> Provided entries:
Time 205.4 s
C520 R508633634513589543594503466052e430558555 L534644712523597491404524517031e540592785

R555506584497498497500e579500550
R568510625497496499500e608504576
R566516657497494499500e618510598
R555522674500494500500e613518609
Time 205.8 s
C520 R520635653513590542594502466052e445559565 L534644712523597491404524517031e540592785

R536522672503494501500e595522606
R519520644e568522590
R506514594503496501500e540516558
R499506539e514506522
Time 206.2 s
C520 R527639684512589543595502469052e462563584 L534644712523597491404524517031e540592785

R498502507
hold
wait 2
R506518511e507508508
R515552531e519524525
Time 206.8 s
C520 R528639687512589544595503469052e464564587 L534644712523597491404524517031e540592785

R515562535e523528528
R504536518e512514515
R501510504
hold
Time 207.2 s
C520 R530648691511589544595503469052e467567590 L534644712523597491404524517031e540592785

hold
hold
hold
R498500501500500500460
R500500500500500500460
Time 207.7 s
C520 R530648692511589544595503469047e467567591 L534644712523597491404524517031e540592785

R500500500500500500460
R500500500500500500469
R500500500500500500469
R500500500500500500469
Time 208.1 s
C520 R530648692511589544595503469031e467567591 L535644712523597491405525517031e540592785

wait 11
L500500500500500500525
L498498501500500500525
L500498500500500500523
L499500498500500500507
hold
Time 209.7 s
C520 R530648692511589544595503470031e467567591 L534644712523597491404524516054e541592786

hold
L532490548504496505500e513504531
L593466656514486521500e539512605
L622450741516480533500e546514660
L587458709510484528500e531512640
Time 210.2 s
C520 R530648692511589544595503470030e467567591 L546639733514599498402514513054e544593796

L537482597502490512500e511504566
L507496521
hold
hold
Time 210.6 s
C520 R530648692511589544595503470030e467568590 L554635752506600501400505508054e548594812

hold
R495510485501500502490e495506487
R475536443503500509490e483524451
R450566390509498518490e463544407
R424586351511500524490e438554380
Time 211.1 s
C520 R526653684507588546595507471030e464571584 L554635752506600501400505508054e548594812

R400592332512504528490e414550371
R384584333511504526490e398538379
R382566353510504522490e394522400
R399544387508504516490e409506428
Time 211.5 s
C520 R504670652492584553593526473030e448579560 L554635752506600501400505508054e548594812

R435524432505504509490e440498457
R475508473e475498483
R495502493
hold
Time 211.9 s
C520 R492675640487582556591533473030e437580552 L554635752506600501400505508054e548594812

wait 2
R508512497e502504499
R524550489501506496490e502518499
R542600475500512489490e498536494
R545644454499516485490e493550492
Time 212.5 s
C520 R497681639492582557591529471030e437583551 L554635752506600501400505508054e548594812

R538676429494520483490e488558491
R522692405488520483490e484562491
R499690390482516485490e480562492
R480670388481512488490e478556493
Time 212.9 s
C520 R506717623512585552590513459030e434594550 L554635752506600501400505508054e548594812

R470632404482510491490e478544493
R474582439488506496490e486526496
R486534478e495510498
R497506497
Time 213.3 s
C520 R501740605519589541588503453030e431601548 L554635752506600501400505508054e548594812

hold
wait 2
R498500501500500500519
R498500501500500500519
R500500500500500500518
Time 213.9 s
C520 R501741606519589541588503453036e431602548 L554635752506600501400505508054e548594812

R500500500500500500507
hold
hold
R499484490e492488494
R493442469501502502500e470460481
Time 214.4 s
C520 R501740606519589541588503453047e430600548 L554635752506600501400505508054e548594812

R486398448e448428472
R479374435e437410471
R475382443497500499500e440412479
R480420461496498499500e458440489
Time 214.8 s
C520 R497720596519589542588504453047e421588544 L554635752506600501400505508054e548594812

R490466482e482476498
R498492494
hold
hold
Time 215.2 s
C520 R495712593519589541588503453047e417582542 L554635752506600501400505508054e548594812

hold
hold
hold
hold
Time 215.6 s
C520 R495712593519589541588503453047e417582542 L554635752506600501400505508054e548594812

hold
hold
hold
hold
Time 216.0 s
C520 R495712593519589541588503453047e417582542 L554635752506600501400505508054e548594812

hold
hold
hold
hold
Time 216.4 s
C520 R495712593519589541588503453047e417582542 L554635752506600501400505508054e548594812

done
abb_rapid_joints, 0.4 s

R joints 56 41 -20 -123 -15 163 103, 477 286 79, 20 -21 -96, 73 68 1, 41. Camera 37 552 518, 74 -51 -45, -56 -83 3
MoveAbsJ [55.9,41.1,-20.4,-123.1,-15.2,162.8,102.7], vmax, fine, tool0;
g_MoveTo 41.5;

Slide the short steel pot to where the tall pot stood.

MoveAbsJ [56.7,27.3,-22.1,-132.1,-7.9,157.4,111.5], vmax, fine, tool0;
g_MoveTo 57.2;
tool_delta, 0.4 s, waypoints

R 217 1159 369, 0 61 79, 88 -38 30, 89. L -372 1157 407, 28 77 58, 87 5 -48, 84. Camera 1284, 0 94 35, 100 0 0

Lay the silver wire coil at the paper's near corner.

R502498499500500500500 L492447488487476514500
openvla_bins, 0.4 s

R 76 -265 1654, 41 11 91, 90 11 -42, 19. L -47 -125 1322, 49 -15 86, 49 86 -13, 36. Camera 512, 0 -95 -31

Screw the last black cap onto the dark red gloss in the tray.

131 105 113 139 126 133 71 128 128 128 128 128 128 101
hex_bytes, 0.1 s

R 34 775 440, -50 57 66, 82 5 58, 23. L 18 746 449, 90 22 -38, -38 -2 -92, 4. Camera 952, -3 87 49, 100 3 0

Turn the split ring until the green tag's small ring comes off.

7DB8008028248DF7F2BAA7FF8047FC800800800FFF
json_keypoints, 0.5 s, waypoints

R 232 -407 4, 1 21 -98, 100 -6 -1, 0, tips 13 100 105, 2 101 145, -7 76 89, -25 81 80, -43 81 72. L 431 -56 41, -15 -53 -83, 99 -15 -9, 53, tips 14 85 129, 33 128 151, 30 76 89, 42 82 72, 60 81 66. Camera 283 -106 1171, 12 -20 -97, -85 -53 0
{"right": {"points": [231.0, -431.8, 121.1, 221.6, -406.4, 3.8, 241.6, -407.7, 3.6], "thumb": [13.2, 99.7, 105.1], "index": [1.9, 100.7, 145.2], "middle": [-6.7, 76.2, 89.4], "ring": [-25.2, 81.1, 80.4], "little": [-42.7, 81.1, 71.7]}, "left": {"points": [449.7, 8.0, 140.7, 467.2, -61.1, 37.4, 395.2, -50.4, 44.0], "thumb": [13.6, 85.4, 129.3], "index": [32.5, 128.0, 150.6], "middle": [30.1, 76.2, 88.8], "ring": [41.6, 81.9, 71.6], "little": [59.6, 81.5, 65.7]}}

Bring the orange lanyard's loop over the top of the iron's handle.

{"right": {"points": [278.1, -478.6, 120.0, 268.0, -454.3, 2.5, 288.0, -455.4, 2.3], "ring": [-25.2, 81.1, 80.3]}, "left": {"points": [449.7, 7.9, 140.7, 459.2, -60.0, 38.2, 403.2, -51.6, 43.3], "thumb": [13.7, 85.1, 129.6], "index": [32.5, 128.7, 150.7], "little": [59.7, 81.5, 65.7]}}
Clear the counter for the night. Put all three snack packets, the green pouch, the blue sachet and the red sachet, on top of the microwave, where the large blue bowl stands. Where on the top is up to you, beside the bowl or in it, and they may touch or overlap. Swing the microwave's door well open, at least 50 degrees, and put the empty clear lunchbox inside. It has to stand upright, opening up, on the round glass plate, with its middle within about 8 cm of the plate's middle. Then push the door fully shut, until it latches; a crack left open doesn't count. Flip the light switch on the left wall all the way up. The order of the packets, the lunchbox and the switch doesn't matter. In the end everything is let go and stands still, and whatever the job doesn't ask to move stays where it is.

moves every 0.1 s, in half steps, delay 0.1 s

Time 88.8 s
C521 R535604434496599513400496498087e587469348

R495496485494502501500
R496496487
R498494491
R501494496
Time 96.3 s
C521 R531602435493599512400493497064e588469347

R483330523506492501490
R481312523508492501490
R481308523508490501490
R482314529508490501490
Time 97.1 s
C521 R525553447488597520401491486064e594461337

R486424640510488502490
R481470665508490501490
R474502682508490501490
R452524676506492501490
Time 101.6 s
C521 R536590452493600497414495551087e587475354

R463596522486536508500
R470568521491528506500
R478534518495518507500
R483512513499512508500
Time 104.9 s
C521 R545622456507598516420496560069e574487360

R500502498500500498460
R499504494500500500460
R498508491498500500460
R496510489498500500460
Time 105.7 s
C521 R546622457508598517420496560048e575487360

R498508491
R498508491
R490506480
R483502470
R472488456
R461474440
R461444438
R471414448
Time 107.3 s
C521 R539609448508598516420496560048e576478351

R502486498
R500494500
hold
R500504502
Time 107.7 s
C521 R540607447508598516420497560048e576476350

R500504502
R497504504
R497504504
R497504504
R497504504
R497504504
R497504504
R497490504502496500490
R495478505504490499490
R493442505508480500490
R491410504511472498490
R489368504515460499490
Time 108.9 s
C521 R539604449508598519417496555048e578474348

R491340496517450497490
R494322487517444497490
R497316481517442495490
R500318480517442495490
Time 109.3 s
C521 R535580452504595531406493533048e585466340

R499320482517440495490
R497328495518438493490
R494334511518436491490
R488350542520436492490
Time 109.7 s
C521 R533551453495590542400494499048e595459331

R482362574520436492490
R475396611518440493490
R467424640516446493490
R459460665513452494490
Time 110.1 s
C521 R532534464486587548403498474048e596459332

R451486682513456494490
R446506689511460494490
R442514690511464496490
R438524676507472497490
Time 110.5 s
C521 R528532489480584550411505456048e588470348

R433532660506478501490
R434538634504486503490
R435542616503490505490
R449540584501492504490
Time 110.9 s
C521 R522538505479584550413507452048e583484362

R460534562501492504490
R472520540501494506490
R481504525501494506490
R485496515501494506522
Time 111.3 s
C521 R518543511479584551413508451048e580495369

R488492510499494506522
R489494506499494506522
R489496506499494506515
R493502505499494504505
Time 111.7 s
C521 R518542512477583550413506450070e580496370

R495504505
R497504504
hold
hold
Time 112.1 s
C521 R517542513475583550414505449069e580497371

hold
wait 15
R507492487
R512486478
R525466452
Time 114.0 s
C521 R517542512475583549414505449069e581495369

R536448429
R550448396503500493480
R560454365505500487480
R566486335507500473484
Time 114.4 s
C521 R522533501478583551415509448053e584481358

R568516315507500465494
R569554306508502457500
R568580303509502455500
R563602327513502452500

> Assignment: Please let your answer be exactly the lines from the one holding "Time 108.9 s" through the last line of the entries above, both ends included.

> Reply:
Time 108.9 s
C521 R539604449508598519417496555048e578474348

R491340496517450497490
R494322487517444497490
R497316481517442495490
R500318480517442495490
Time 109.3 s
C521 R535580452504595531406493533048e585466340

R499320482517440495490
R497328495518438493490
R494334511518436491490
R488350542520436492490
Time 109.7 s
C521 R533551453495590542400494499048e595459331

R482362574520436492490
R475396611518440493490
R467424640516446493490
R459460665513452494490
Time 110.1 s
C521 R532534464486587548403498474048e596459332

R451486682513456494490
R446506689511460494490
R442514690511464496490
R438524676507472497490
Time 110.5 s
C521 R528532489480584550411505456048e588470348

R433532660506478501490
R434538634504486503490
R435542616503490505490
R449540584501492504490
Time 110.9 s
C521 R522538505479584550413507452048e583484362

R460534562501492504490
R472520540501494506490
R481504525501494506490
R485496515501494506522
Time 111.3 s
C521 R518543511479584551413508451048e580495369

R488492510499494506522
R489494506499494506522
R489496506499494506515
R493502505499494504505
Time 111.7 s
C521 R518542512477583550413506450070e580496370

R495504505
R497504504
hold
hold
Time 112.1 s
C521 R517542513475583550414505449069e580497371

hold
wait 15
R507492487
R512486478
R525466452
Time 114.0 s
C521 R517542512475583549414505449069e581495369

R536448429
R550448396503500493480
R560454365505500487480
R566486335507500473484
Time 114.4 s
C521 R522533501478583551415509448053e584481358

R568516315507500465494
R569554306508502457500
R568580303509502455500
R563602327513502452500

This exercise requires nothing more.